[antlr-interest] Language-Neutral Actions

Mon Apr 18 04:10:50 PDT 2005

(I wasn't recommending the "@" notation - just an example from some old
parser generator...)

> What is the main purposes of action code in grammar? I think 
> it is 1. Tree building.

Not everyone writes trees. (I have yet to write one other than for my
compiler class, and that was with PCCTS and I did my own custom trees...)
My main uses of ANTLR:
* small expression parsers that are part of bigger tools, using action code
to perform evaluations
* xml readers, building som data structure (not ANTLR trees)

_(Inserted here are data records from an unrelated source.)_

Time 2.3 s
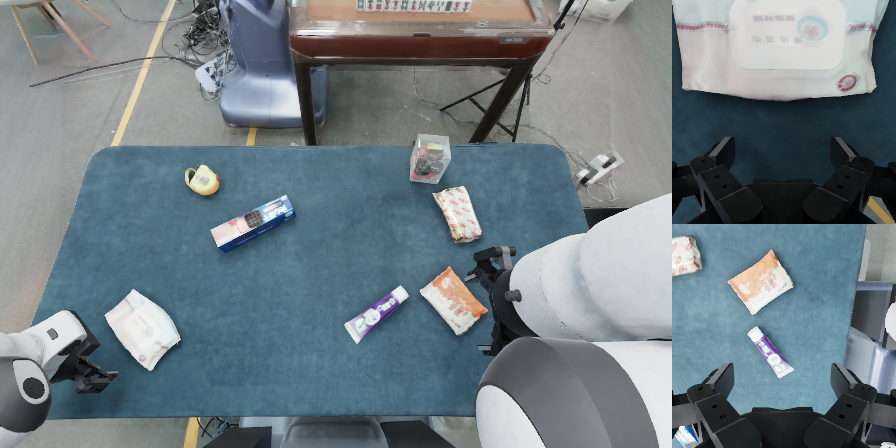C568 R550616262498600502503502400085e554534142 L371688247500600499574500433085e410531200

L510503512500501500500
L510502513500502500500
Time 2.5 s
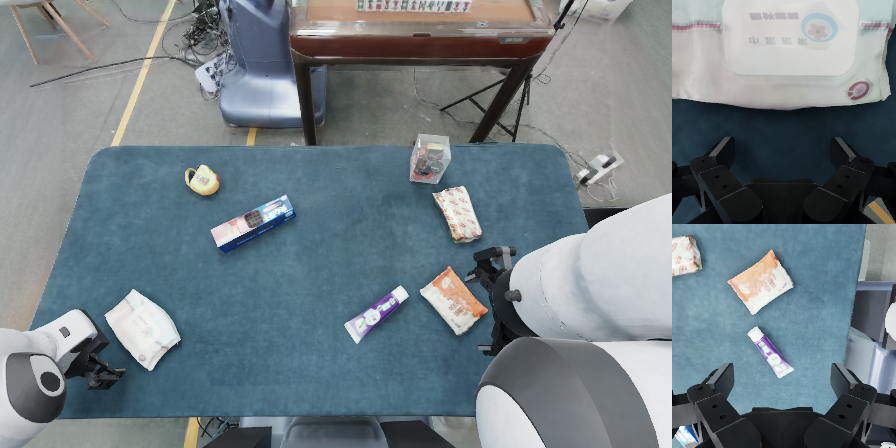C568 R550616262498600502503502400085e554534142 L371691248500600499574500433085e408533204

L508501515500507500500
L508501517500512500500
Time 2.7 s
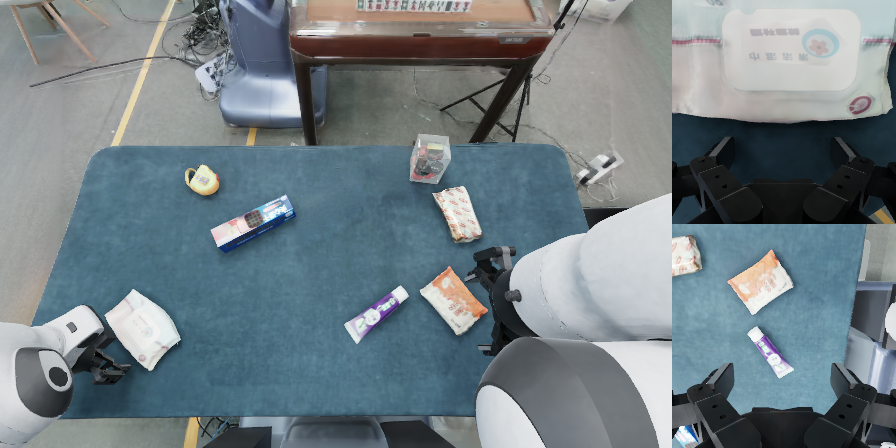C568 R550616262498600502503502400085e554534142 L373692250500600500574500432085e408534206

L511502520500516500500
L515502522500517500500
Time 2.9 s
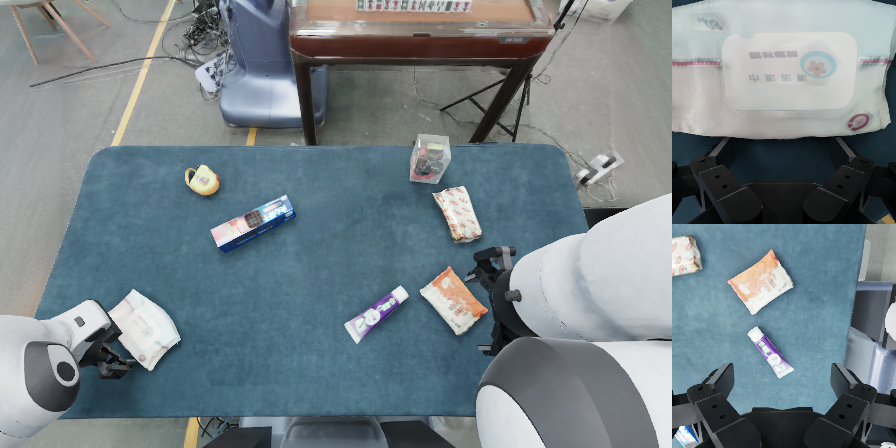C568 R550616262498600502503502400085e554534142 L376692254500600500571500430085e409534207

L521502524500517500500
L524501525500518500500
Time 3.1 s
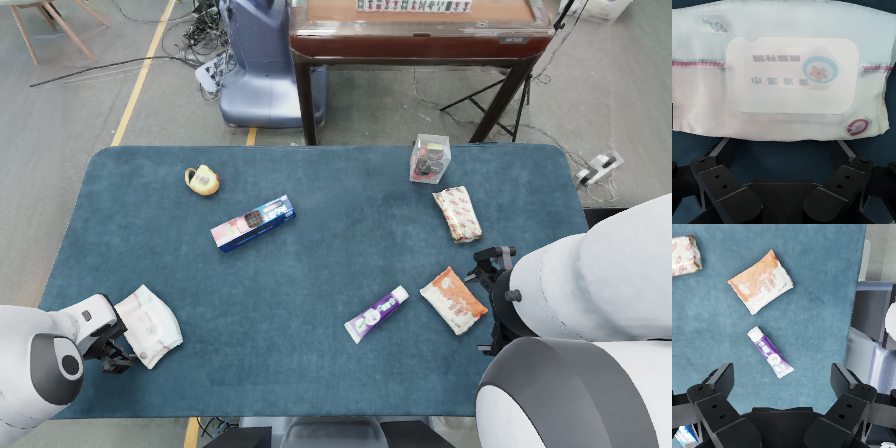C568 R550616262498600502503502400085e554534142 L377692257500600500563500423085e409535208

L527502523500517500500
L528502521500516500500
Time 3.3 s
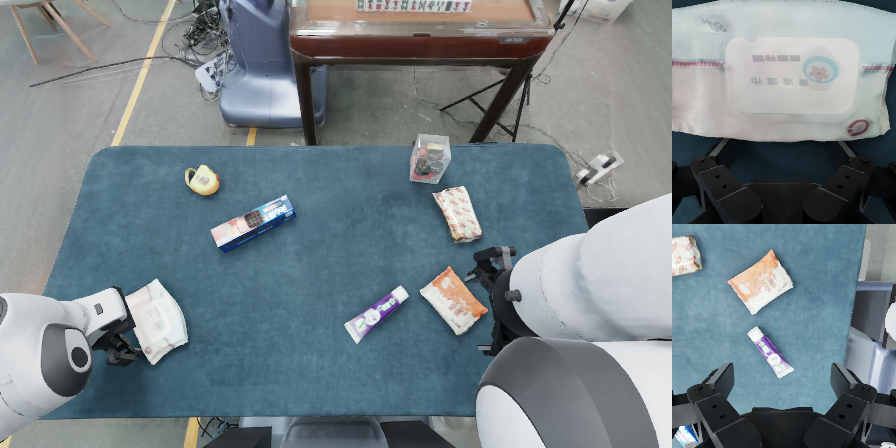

I think trees are useful if there are intermediate steps to perform, like
optimization, or you're writing something that has multiple language specs
but a common IR that you want to process. For anything else, I think its an
unnecessary middle structure.

[Now if "trees" could be any old JavaBean structure, as opposed to a fixed
AST interface definition, I'd be very interested, as you should be able to
build any data structure you want... But that's another concept...]

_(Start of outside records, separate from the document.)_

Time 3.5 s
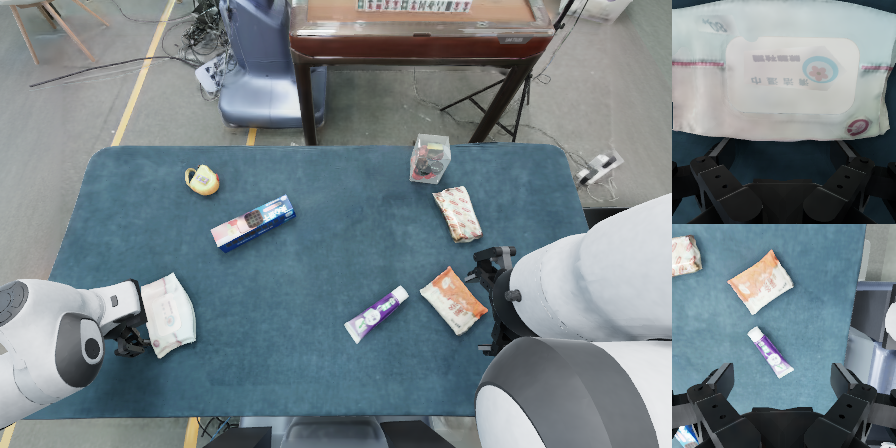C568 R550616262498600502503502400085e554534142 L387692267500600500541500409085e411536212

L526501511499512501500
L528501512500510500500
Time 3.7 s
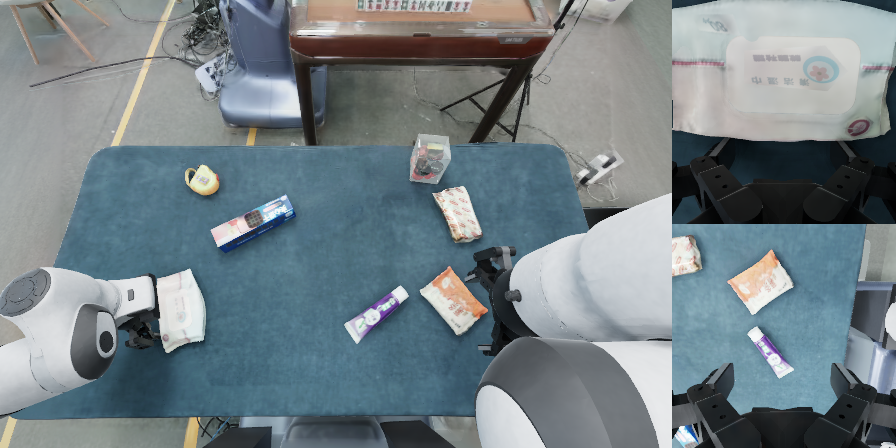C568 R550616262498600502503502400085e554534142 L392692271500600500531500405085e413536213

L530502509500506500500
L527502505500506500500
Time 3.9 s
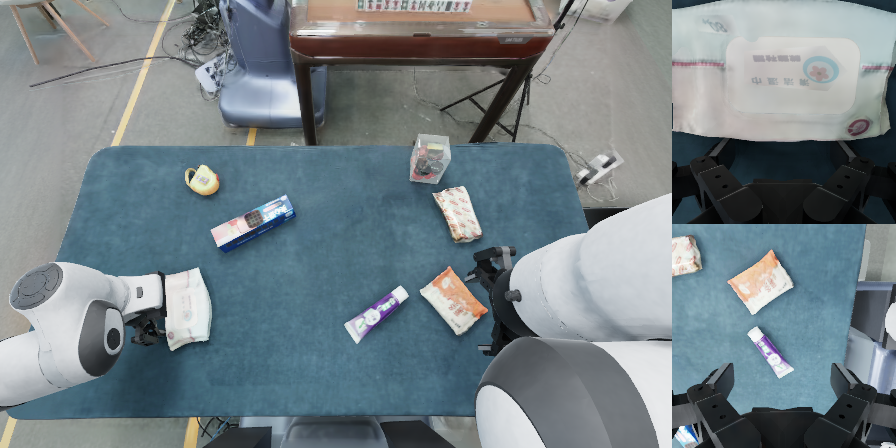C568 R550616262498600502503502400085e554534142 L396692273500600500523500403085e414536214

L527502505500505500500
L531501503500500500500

I usually have a "behavior" interface (a strategy) that has methods that are
called in the action code.

The only other code I typically have in actions is something to "gather"
stuff in loops. For example:

functionCall
  {
      List args = new ArrayList();
      Object arg;
  }
  : id:IDENT LPAREN
    ( arg=value { args.add(arg); } )*
    RPAREN
    { behavior.doFunctionCall(id, args); }
  ;

I could use the behavior to gather args (making it stateful):

functionCall
  {
      Object arg;
  }
  : id:IDENT LPAREN
    ( arg=value { behavior.addArg(arg); } )*
    RPAREN
    { behavior.doFunctionCall(id); }
  ;

then with the new support for named rule calls (I might be off on the
syntax):

functionCall
  : IDENT LPAREN
    ( value { behavior.addArg($value); } )*
    RPAREN
    { behavior.doFunctionCall($IDENT); }
  ;

and we could abstract it to have "behavior" implied:

options {
  languageNeutral=true;
}
....

functionCall
  : IDENT LPAREN
    ( value { addArg($value); } )*
    RPAREN
    { doFunctionCall($IDENT); }
  ;

though I'd like to do something cleaner with the list of values. It would be
cool to be able to somehow label a (...)* to indicate that we want to
capture it as a "list":

options {
  languageNeutral=true;
}
....

functionCall
  : IDENT LPAREN args:( value )* RPAREN
    { doFunctionCall($IDENT, args); }
  ;

or something like that. Nice and clean and readable ;)

> 2. Semantic predicates to handle difficult cases.
> (If I not miss something important) All other code should be 
> separated from grammar for better decomposition and easer maintenance.

Definitely -- there shouldn't be logic in there...

Later,
-- Scott